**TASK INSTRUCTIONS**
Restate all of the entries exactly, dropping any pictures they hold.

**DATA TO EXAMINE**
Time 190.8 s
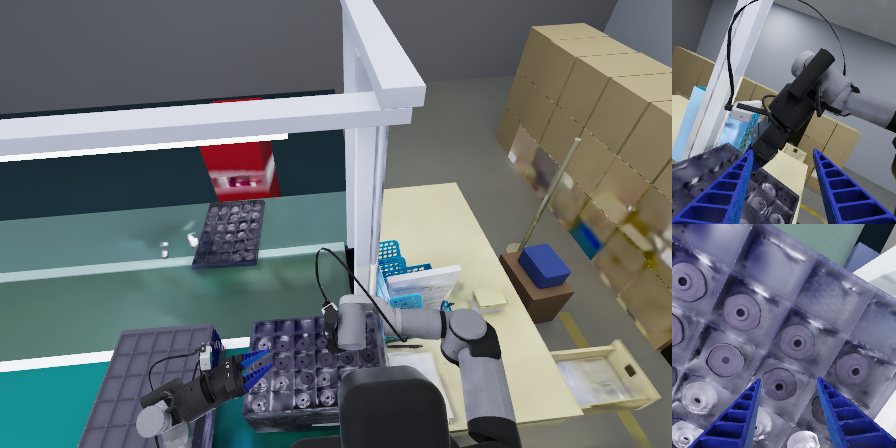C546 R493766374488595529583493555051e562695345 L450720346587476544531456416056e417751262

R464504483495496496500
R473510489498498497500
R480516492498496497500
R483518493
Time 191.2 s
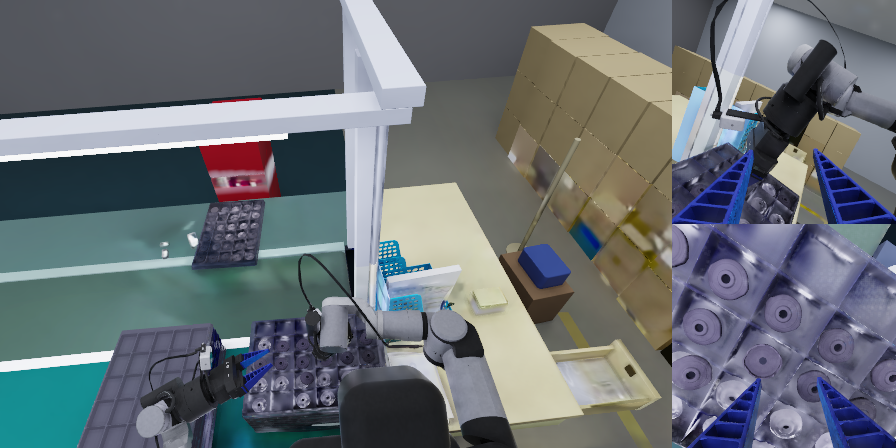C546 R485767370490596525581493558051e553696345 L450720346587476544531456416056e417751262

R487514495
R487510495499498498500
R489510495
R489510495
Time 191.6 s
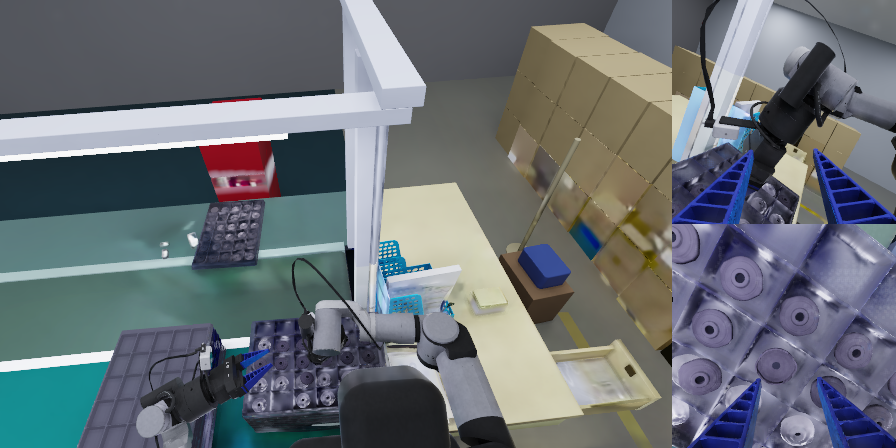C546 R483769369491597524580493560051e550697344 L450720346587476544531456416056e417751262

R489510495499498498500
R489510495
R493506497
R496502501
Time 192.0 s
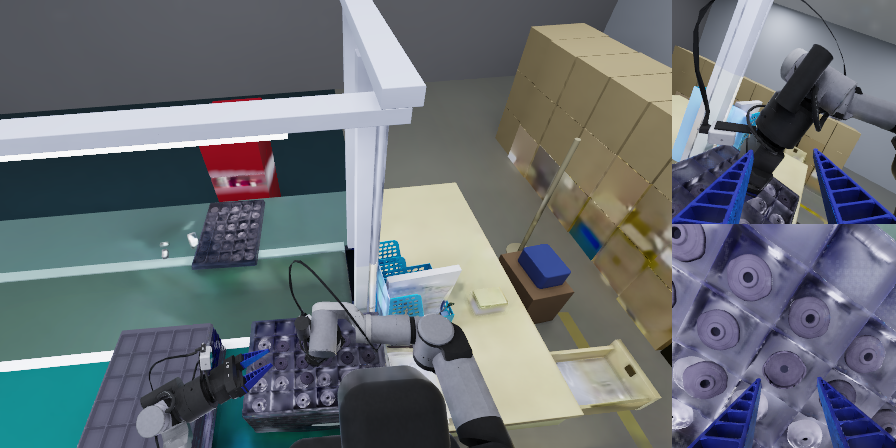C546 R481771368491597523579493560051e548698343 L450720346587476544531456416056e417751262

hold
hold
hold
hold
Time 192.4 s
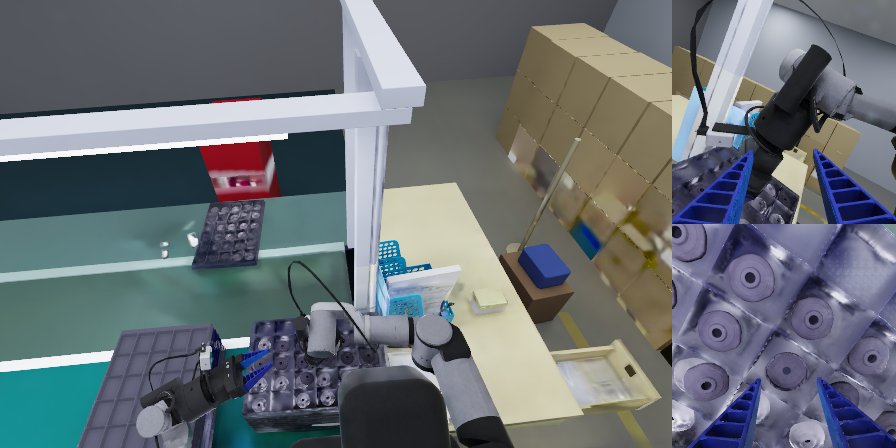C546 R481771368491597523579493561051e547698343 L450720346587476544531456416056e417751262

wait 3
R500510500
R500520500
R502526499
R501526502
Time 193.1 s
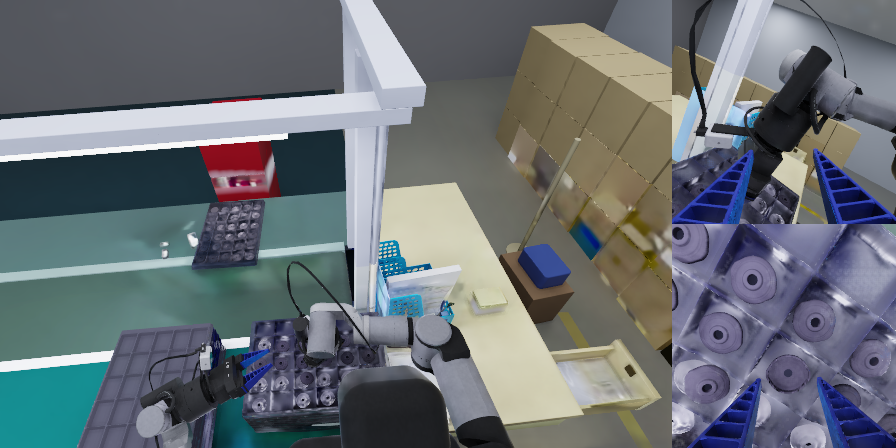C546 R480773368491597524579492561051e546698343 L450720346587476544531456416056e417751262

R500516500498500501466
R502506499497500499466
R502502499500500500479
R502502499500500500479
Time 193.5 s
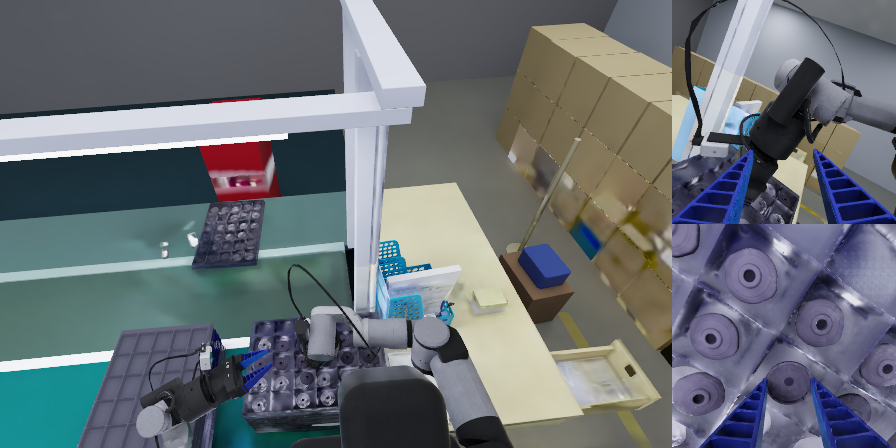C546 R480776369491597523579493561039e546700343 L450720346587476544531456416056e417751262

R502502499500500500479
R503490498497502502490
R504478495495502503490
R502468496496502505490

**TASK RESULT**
Time 190.8 s
C546 R493766374488595529583493555051e562695345 L450720346587476544531456416056e417751262

R464504483495496496500
R473510489498498497500
R480516492498496497500
R483518493
Time 191.2 s
C546 R485767370490596525581493558051e553696345 L450720346587476544531456416056e417751262

R487514495
R487510495499498498500
R489510495
R489510495
Time 191.6 s
C546 R483769369491597524580493560051e550697344 L450720346587476544531456416056e417751262

R489510495499498498500
R489510495
R493506497
R496502501
Time 192.0 s
C546 R481771368491597523579493560051e548698343 L450720346587476544531456416056e417751262

hold
hold
hold
hold
Time 192.4 s
C546 R481771368491597523579493561051e547698343 L450720346587476544531456416056e417751262

wait 3
R500510500
R500520500
R502526499
R501526502
Time 193.1 s
C546 R480773368491597524579492561051e546698343 L450720346587476544531456416056e417751262

R500516500498500501466
R502506499497500499466
R502502499500500500479
R502502499500500500479
Time 193.5 s
C546 R480776369491597523579493561039e546700343 L450720346587476544531456416056e417751262

R502502499500500500479
R503490498497502502490
R504478495495502503490
R502468496496502505490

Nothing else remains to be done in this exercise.